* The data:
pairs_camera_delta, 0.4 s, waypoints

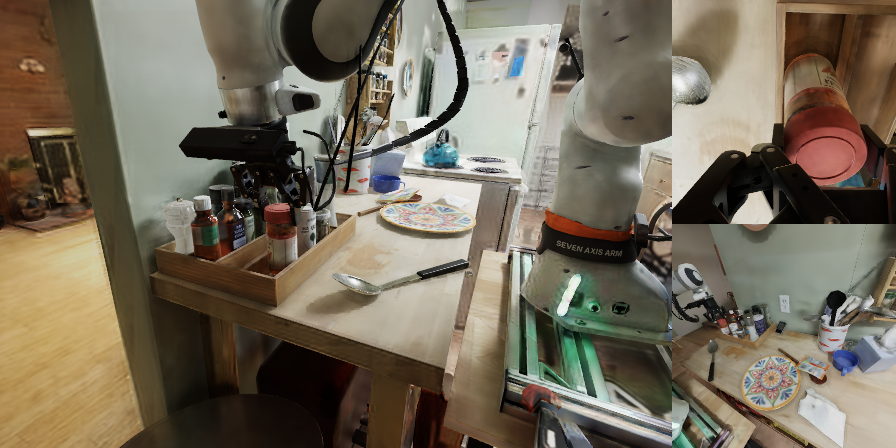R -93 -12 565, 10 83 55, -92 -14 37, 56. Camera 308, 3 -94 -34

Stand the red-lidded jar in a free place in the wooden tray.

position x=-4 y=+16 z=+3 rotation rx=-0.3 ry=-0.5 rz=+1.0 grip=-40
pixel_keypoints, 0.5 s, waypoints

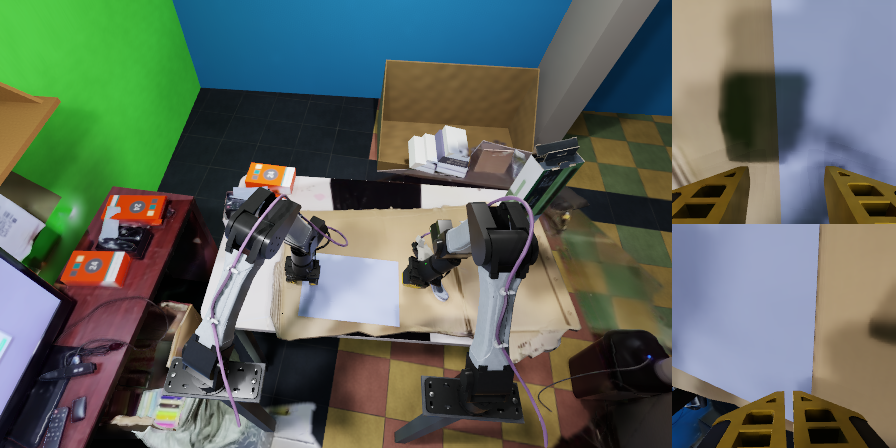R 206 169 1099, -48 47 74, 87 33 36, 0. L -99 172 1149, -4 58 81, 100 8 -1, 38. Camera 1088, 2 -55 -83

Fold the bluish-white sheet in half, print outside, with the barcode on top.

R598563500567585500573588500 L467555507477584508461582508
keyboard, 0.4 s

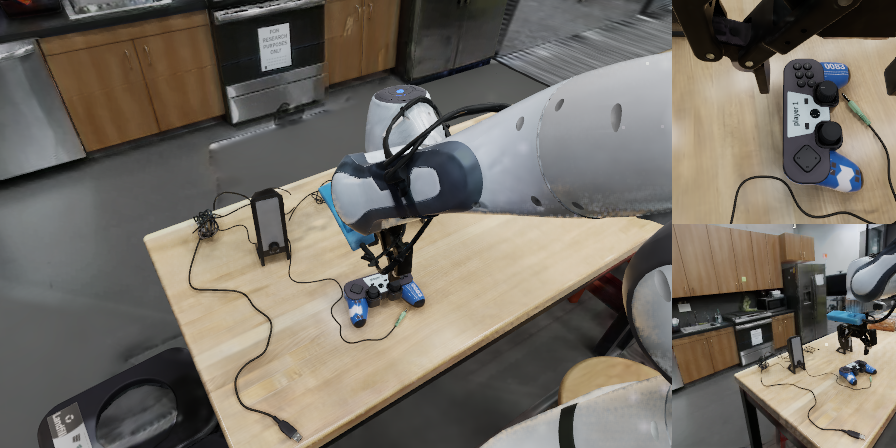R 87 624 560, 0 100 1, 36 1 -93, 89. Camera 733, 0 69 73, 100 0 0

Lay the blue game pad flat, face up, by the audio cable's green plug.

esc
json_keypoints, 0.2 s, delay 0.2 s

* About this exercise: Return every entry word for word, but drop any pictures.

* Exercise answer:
pairs_camera_delta, 0.4 s, waypoints

R -93 -12 565, 10 83 55, -92 -14 37, 56. Camera 308, 3 -94 -34

Stand the red-lidded jar in a free place in the wooden tray.

position x=-4 y=+16 z=+3 rotation rx=-0.3 ry=-0.5 rz=+1.0 grip=-40
pixel_keypoints, 0.5 s, waypoints

R 206 169 1099, -48 47 74, 87 33 36, 0. L -99 172 1149, -4 58 81, 100 8 -1, 38. Camera 1088, 2 -55 -83

Fold the bluish-white sheet in half, print outside, with the barcode on top.

R598563500567585500573588500 L467555507477584508461582508
keyboard, 0.4 s

R 87 624 560, 0 100 1, 36 1 -93, 89. Camera 733, 0 69 73, 100 0 0

Lay the blue game pad flat, face up, by the audio cable's green plug.

esc
json_keypoints, 0.2 s, delay 0.2 s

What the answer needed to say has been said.